Pour résumer ce double mouvement, il apparaît que « la reconnaissance professionnelle instaure ainsi une visibilité à double détente, sociale et développementale (propre au sujet) sur la complexité de la pratique professionnelle » (Jorro & Wittorski, 2013, p.15). Ces liens entre professionnalisation et reconnaissance professionnelle soulignent l’importance de la problématique identitaire :

- le développement professionnel du sujet met en œuvre « une activité contribuant au développement d’une expérience « en actes » qui est le support de transformations pour lui-même » (Jorro & Wittorski, 2013, p.15) et « qui donne à voir une image de lui-même assortie [d’une] demande de reconnaissance professionnelle » (Jorro & Wittorski, 2013, p.15). Il s’agit ici d’identité vécue ou agie ;

- à côté du sujet, un tiers (extérieur via un dispositif de formation, hiérarchique avec un chef de service ou horizontal avec les pairs) portera « un discours à destination du sujet à propos des qualités attendues » (Jorro & Wittorski, 2013, p.15) afin de définir les contours de la professionnalisation, de « ce que doit être un bon professionnel » (Jorro & Wittorski, 2013, p.16). Il s’agit ici de l’identité prescrite ou attribuée ;

- enfin, « les espaces d’activité (travail, formation, recherche) sont alors à voir comme autant d’espaces et d’occasions de négociation identitaire entre des sujets qui espèrent être reconnus pour ce qu’ils montrent d’eux-mêmes et des tiers/institutions qui expriment de diverses façons leurs attentes (parfois des injonctions) et mettent en place des systèmes d’attribution de qualités » (Jorro & Wittorski, 2013, p.16). L’enjeu sous- jacent c’est l’existence et la reconnaissance du sujet au cœur des espaces d’activité. Ces éléments tendent à montrer « la chaîne des interactions entre environnement – sujet – activités » (Jorro & Wittorski, 2013, p.18) qui est au cœur de la dynamique de reconnaissance professionnelle. La figure du tiers y trouve une place importante et devra faire l’objet d’une attention particulière dans le cadre de notre dispositif de recherche d’autant que cette « figure du tiers peut être plurielle pouvant alors donner à voir des points de vue différents voire contradictoires susceptibles de générer des débats de reconnaissance » (Jorro & Wittorski, 2013, p.19). A nouveau, le tiers, et notamment le tiers évaluateur, peut trouver une incarnation dans le ou la CPE et le ou la chef-fe d’établissement.

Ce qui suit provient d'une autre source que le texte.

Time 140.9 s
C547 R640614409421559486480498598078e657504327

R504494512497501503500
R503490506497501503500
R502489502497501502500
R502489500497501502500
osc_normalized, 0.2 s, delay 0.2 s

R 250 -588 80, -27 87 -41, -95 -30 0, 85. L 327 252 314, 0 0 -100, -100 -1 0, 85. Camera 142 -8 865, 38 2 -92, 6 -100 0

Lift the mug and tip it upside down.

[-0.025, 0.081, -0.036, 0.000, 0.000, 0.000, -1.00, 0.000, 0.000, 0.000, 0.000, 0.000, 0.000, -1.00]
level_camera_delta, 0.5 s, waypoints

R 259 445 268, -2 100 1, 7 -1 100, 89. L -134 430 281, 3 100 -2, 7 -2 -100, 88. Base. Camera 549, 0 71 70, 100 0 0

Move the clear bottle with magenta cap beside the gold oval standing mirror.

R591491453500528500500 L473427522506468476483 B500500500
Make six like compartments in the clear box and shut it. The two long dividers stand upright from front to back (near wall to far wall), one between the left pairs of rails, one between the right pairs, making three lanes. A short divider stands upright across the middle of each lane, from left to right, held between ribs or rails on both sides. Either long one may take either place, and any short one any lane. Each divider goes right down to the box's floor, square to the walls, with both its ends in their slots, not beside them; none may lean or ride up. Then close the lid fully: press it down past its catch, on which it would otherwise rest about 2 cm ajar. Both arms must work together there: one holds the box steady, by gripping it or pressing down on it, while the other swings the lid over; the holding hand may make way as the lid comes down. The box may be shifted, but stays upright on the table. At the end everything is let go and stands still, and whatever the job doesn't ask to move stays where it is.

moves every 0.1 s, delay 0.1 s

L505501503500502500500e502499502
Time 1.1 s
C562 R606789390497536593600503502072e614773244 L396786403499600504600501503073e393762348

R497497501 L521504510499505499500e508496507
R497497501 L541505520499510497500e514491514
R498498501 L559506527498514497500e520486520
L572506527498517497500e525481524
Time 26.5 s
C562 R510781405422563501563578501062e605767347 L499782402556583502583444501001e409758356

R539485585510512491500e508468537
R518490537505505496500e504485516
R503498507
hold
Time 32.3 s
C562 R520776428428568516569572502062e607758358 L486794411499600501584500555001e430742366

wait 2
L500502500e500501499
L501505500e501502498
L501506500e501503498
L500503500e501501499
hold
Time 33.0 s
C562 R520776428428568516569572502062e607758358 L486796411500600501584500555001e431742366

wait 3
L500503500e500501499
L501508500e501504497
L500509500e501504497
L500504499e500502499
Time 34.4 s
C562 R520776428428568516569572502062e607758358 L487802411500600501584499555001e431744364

Ainsi « Obtenir la reconnaissance devient une sorte de fardeau social indispensable pour construire sa rationalité individuelle, et le travail dans une organisation n’est pas un des moindres champs de cette activité permanente de l’individu » (Sainsaulieu, 2014, p.453). Autrement dit, pour d’une certaine façon « être » c'est-à-dire exister au travail, l’individu s’engage dans son activité dans une forme de recherche d’une reconnaissance professionnelle qui semble au final définir autant l’individu dans son métier que le métier dans l’environnement social.